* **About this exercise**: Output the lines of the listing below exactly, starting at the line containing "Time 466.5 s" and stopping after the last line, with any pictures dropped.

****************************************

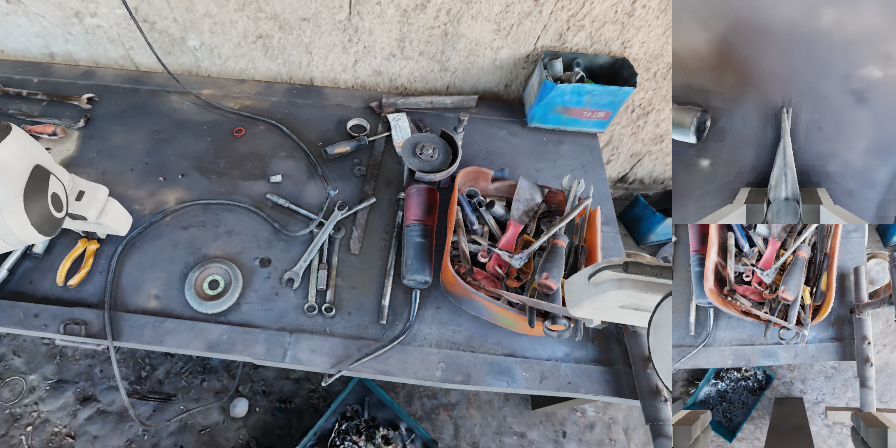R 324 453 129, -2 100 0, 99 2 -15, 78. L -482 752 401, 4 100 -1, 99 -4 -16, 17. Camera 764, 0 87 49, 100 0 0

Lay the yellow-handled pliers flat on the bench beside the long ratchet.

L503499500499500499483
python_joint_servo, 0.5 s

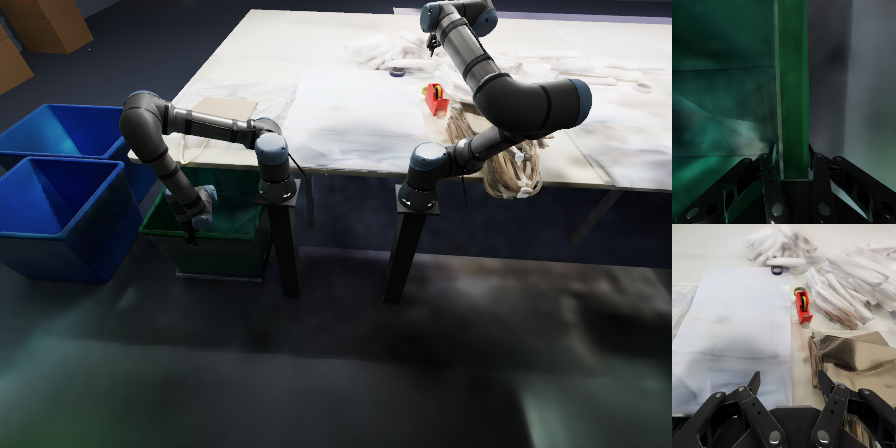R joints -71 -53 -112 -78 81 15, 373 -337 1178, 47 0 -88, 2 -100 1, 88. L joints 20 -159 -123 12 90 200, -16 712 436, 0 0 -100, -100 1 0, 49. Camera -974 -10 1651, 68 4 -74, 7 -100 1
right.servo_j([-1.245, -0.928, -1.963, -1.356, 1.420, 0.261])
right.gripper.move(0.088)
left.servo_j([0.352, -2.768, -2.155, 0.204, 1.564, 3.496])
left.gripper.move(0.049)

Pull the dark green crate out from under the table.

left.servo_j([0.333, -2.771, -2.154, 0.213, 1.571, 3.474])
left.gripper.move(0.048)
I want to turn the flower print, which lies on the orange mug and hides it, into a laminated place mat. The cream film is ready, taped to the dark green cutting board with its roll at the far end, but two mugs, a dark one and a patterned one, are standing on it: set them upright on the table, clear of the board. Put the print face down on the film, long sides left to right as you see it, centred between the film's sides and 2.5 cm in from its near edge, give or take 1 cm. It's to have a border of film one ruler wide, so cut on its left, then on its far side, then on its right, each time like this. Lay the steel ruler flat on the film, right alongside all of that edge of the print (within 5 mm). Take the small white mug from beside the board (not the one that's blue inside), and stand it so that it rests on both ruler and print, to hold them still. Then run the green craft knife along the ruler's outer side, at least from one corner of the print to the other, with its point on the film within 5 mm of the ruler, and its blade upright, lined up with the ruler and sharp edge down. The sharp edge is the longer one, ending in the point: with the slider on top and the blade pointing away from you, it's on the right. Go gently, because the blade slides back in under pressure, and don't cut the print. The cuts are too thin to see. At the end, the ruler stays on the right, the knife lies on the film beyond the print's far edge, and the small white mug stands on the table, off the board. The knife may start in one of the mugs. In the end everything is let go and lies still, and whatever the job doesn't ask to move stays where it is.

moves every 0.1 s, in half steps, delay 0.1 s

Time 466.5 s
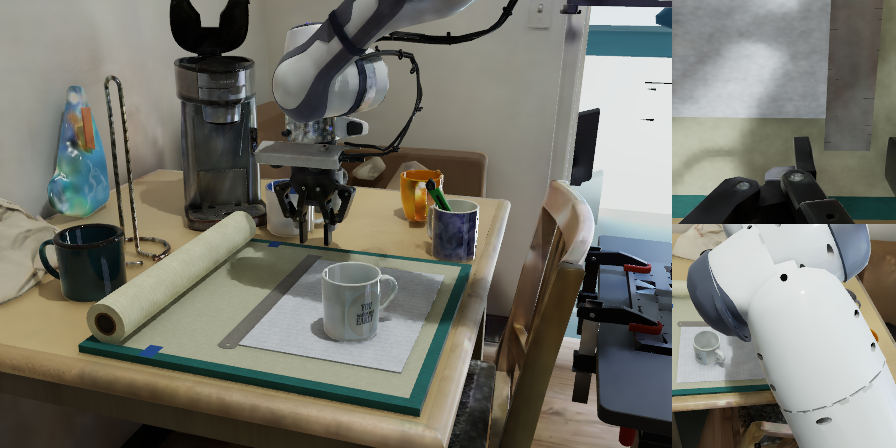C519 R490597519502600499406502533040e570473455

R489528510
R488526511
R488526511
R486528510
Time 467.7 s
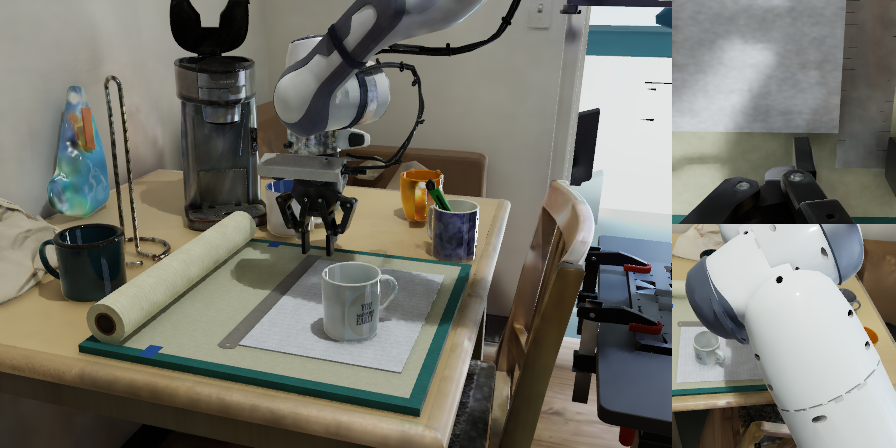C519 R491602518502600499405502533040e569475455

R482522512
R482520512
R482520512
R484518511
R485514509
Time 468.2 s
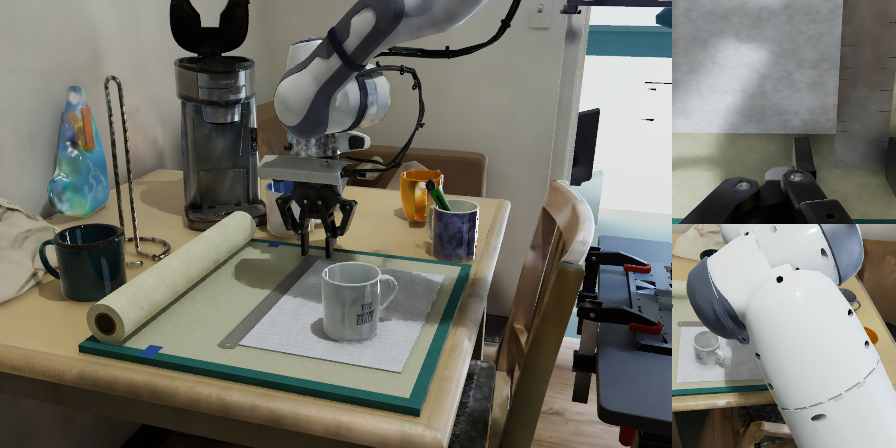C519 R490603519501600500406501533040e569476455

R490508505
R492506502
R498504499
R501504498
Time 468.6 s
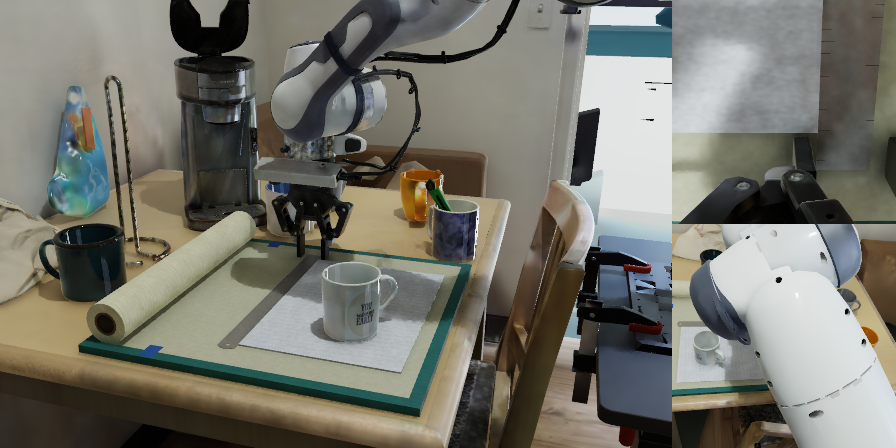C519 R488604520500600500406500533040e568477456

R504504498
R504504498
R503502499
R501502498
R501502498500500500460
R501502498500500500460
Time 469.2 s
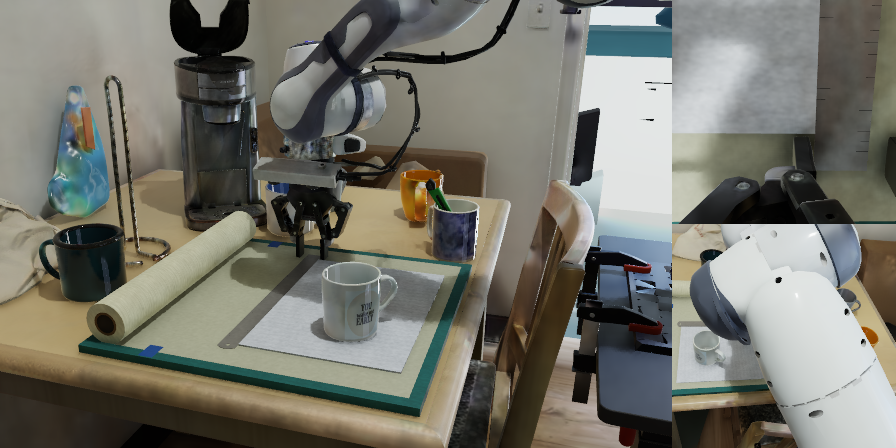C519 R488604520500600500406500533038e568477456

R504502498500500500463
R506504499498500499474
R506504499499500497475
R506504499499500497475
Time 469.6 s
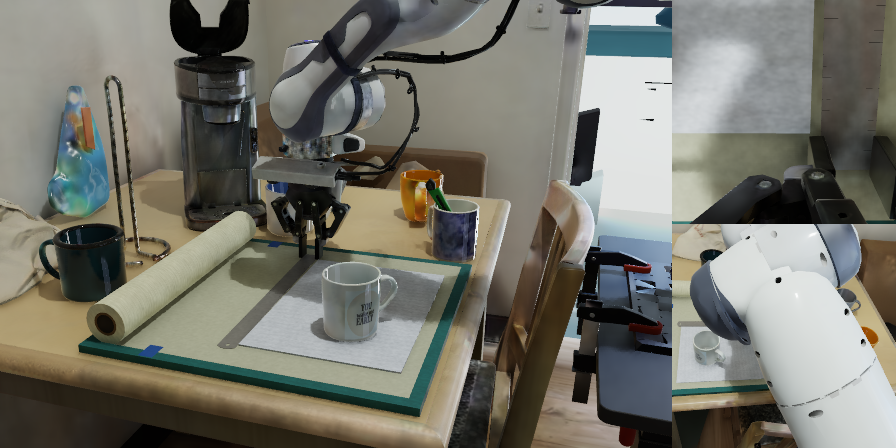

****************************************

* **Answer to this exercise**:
Time 466.5 s
C519 R490597519502600499406502533040e570473455

R489528510
R488526511
R488526511
R486528510
Time 467.7 s
C519 R491602518502600499405502533040e569475455

R482522512
R482520512
R482520512
R484518511
R485514509
Time 468.2 s
C519 R490603519501600500406501533040e569476455

R490508505
R492506502
R498504499
R501504498
Time 468.6 s
C519 R488604520500600500406500533040e568477456

R504504498
R504504498
R503502499
R501502498
R501502498500500500460
R501502498500500500460
Time 469.2 s
C519 R488604520500600500406500533038e568477456

R504502498500500500463
R506504499498500499474
R506504499499500497475
R506504499499500497475
Time 469.6 s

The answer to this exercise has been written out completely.